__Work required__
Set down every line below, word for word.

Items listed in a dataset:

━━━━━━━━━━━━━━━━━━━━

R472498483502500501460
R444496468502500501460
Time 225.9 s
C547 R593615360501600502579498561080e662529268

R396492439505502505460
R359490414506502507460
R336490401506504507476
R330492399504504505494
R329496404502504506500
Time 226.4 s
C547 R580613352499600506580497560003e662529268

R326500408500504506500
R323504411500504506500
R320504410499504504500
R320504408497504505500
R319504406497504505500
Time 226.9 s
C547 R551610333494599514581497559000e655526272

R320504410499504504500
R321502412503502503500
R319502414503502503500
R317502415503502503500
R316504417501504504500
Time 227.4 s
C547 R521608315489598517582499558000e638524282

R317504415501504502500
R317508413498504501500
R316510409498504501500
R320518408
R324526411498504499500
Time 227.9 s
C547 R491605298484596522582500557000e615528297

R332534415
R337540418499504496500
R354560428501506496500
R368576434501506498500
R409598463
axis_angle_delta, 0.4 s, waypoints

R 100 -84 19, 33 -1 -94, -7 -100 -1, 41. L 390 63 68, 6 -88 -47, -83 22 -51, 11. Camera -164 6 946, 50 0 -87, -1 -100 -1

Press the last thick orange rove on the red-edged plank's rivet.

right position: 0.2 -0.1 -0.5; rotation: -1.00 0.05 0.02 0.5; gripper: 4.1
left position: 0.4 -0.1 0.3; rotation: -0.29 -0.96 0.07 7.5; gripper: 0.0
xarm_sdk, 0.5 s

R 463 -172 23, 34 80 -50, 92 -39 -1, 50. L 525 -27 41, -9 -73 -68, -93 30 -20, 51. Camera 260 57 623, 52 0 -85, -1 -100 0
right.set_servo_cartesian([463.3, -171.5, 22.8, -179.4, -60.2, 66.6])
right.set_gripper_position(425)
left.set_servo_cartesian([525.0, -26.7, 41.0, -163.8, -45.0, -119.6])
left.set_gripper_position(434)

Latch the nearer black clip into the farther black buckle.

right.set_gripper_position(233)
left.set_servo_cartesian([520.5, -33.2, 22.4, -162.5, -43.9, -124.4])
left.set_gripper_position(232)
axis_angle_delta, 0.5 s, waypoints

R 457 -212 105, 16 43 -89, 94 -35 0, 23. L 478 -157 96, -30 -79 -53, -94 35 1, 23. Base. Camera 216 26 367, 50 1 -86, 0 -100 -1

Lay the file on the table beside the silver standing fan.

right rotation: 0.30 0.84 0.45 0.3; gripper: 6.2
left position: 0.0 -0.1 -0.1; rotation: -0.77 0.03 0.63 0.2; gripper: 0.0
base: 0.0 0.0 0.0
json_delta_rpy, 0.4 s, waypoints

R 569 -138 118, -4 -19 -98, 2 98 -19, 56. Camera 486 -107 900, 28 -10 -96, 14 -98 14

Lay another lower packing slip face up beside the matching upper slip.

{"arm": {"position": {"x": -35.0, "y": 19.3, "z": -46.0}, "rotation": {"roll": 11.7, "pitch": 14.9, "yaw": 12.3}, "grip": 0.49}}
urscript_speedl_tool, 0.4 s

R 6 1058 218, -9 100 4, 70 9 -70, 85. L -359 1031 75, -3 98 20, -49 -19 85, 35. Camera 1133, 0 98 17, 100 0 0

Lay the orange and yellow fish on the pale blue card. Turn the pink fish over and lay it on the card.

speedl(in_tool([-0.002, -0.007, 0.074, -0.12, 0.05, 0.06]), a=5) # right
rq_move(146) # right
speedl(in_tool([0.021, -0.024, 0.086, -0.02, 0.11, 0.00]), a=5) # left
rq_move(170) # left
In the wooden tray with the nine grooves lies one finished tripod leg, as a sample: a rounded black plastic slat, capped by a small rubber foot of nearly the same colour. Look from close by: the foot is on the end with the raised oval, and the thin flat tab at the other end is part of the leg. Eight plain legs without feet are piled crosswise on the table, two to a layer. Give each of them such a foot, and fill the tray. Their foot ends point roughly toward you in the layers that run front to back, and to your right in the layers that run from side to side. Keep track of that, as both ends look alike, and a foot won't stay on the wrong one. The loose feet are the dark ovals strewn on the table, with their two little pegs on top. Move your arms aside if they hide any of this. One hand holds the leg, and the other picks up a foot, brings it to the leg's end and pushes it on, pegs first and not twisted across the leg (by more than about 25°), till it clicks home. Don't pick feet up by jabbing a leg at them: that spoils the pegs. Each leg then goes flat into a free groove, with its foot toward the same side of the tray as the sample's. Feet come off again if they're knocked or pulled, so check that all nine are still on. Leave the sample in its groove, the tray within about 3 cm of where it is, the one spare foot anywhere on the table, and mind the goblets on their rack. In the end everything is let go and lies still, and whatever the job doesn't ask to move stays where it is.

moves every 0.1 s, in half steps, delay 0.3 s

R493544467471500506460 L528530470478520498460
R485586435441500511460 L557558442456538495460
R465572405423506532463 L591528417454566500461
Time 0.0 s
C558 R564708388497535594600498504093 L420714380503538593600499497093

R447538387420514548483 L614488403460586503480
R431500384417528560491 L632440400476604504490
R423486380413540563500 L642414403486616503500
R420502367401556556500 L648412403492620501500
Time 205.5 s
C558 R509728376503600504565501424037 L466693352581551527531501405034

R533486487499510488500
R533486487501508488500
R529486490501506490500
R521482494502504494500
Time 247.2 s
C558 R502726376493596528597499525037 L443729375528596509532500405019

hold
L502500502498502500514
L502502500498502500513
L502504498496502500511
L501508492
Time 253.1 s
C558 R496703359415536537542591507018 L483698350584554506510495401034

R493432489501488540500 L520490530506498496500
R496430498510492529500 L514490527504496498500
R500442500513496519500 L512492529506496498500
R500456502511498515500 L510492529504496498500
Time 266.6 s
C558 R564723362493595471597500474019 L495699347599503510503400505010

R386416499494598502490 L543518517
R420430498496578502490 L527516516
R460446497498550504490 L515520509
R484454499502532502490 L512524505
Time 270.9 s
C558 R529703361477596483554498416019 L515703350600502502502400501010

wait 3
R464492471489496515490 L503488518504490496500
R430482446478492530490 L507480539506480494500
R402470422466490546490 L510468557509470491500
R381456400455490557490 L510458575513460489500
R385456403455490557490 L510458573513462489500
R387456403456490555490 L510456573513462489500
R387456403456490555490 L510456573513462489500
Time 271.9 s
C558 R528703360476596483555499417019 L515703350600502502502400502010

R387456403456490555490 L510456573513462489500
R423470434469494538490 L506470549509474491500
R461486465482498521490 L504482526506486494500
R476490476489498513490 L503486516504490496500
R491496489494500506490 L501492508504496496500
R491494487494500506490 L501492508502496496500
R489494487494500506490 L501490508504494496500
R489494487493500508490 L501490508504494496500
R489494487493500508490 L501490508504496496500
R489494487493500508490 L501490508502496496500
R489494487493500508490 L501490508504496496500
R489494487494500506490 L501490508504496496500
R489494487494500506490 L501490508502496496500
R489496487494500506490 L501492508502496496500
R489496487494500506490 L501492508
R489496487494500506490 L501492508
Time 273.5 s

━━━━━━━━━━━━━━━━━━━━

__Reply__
R472498483502500501460
R444496468502500501460
Time 225.9 s
C547 R593615360501600502579498561080e662529268

R396492439505502505460
R359490414506502507460
R336490401506504507476
R330492399504504505494
R329496404502504506500
Time 226.4 s
C547 R580613352499600506580497560003e662529268

R326500408500504506500
R323504411500504506500
R320504410499504504500
R320504408497504505500
R319504406497504505500
Time 226.9 s
C547 R551610333494599514581497559000e655526272

R320504410499504504500
R321502412503502503500
R319502414503502503500
R317502415503502503500
R316504417501504504500
Time 227.4 s
C547 R521608315489598517582499558000e638524282

R317504415501504502500
R317508413498504501500
R316510409498504501500
R320518408
R324526411498504499500
Time 227.9 s
C547 R491605298484596522582500557000e615528297

R332534415
R337540418499504496500
R354560428501506496500
R368576434501506498500
R409598463
axis_angle_delta, 0.4 s, waypoints

R 100 -84 19, 33 -1 -94, -7 -100 -1, 41. L 390 63 68, 6 -88 -47, -83 22 -51, 11. Camera -164 6 946, 50 0 -87, -1 -100 -1

Press the last thick orange rove on the red-edged plank's rivet.

right position: 0.2 -0.1 -0.5; rotation: -1.00 0.05 0.02 0.5; gripper: 4.1
left position: 0.4 -0.1 0.3; rotation: -0.29 -0.96 0.07 7.5; gripper: 0.0
xarm_sdk, 0.5 s

R 463 -172 23, 34 80 -50, 92 -39 -1, 50. L 525 -27 41, -9 -73 -68, -93 30 -20, 51. Camera 260 57 623, 52 0 -85, -1 -100 0
right.set_servo_cartesian([463.3, -171.5, 22.8, -179.4, -60.2, 66.6])
right.set_gripper_position(425)
left.set_servo_cartesian([525.0, -26.7, 41.0, -163.8, -45.0, -119.6])
left.set_gripper_position(434)

Latch the nearer black clip into the farther black buckle.

right.set_gripper_position(233)
left.set_servo_cartesian([520.5, -33.2, 22.4, -162.5, -43.9, -124.4])
left.set_gripper_position(232)
axis_angle_delta, 0.5 s, waypoints

R 457 -212 105, 16 43 -89, 94 -35 0, 23. L 478 -157 96, -30 -79 -53, -94 35 1, 23. Base. Camera 216 26 367, 50 1 -86, 0 -100 -1

Lay the file on the table beside the silver standing fan.

right rotation: 0.30 0.84 0.45 0.3; gripper: 6.2
left position: 0.0 -0.1 -0.1; rotation: -0.77 0.03 0.63 0.2; gripper: 0.0
base: 0.0 0.0 0.0
json_delta_rpy, 0.4 s, waypoints

R 569 -138 118, -4 -19 -98, 2 98 -19, 56. Camera 486 -107 900, 28 -10 -96, 14 -98 14

Lay another lower packing slip face up beside the matching upper slip.

{"arm": {"position": {"x": -35.0, "y": 19.3, "z": -46.0}, "rotation": {"roll": 11.7, "pitch": 14.9, "yaw": 12.3}, "grip": 0.49}}
urscript_speedl_tool, 0.4 s

R 6 1058 218, -9 100 4, 70 9 -70, 85. L -359 1031 75, -3 98 20, -49 -19 85, 35. Camera 1133, 0 98 17, 100 0 0

Lay the orange and yellow fish on the pale blue card. Turn the pink fish over and lay it on the card.

speedl(in_tool([-0.002, -0.007, 0.074, -0.12, 0.05, 0.06]), a=5) # right
rq_move(146) # right
speedl(in_tool([0.021, -0.024, 0.086, -0.02, 0.11, 0.00]), a=5) # left
rq_move(170) # left
In the wooden tray with the nine grooves lies one finished tripod leg, as a sample: a rounded black plastic slat, capped by a small rubber foot of nearly the same colour. Look from close by: the foot is on the end with the raised oval, and the thin flat tab at the other end is part of the leg. Eight plain legs without feet are piled crosswise on the table, two to a layer. Give each of them such a foot, and fill the tray. Their foot ends point roughly toward you in the layers that run front to back, and to your right in the layers that run from side to side. Keep track of that, as both ends look alike, and a foot won't stay on the wrong one. The loose feet are the dark ovals strewn on the table, with their two little pegs on top. Move your arms aside if they hide any of this. One hand holds the leg, and the other picks up a foot, brings it to the leg's end and pushes it on, pegs first and not twisted across the leg (by more than about 25°), till it clicks home. Don't pick feet up by jabbing a leg at them: that spoils the pegs. Each leg then goes flat into a free groove, with its foot toward the same side of the tray as the sample's. Feet come off again if they're knocked or pulled, so check that all nine are still on. Leave the sample in its groove, the tray within about 3 cm of where it is, the one spare foot anywhere on the table, and mind the goblets on their rack. In the end everything is let go and lies still, and whatever the job doesn't ask to move stays where it is.

moves every 0.1 s, in half steps, delay 0.3 s

R493544467471500506460 L528530470478520498460
R485586435441500511460 L557558442456538495460
R465572405423506532463 L591528417454566500461
Time 0.0 s
C558 R564708388497535594600498504093 L420714380503538593600499497093

R447538387420514548483 L614488403460586503480
R431500384417528560491 L632440400476604504490
R423486380413540563500 L642414403486616503500
R420502367401556556500 L648412403492620501500
Time 205.5 s
C558 R509728376503600504565501424037 L466693352581551527531501405034

R533486487499510488500
R533486487501508488500
R529486490501506490500
R521482494502504494500
Time 247.2 s
C558 R502726376493596528597499525037 L443729375528596509532500405019

hold
L502500502498502500514
L502502500498502500513
L502504498496502500511
L501508492
Time 253.1 s
C558 R496703359415536537542591507018 L483698350584554506510495401034

R493432489501488540500 L520490530506498496500
R496430498510492529500 L514490527504496498500
R500442500513496519500 L512492529506496498500
R500456502511498515500 L510492529504496498500
Time 266.6 s
C558 R564723362493595471597500474019 L495699347599503510503400505010

R386416499494598502490 L543518517
R420430498496578502490 L527516516
R460446497498550504490 L515520509
R484454499502532502490 L512524505
Time 270.9 s
C558 R529703361477596483554498416019 L515703350600502502502400501010

wait 3
R464492471489496515490 L503488518504490496500
R430482446478492530490 L507480539506480494500
R402470422466490546490 L510468557509470491500
R381456400455490557490 L510458575513460489500
R385456403455490557490 L510458573513462489500
R387456403456490555490 L510456573513462489500
R387456403456490555490 L510456573513462489500
Time 271.9 s
C558 R528703360476596483555499417019 L515703350600502502502400502010

R387456403456490555490 L510456573513462489500
R423470434469494538490 L506470549509474491500
R461486465482498521490 L504482526506486494500
R476490476489498513490 L503486516504490496500
R491496489494500506490 L501492508504496496500
R491494487494500506490 L501492508502496496500
R489494487494500506490 L501490508504494496500
R489494487493500508490 L501490508504494496500
R489494487493500508490 L501490508504496496500
R489494487493500508490 L501490508502496496500
R489494487493500508490 L501490508504496496500
R489494487494500506490 L501490508504496496500
R489494487494500506490 L501490508502496496500
R489496487494500506490 L501492508502496496500
R489496487494500506490 L501492508
R489496487494500506490 L501492508
Time 273.5 s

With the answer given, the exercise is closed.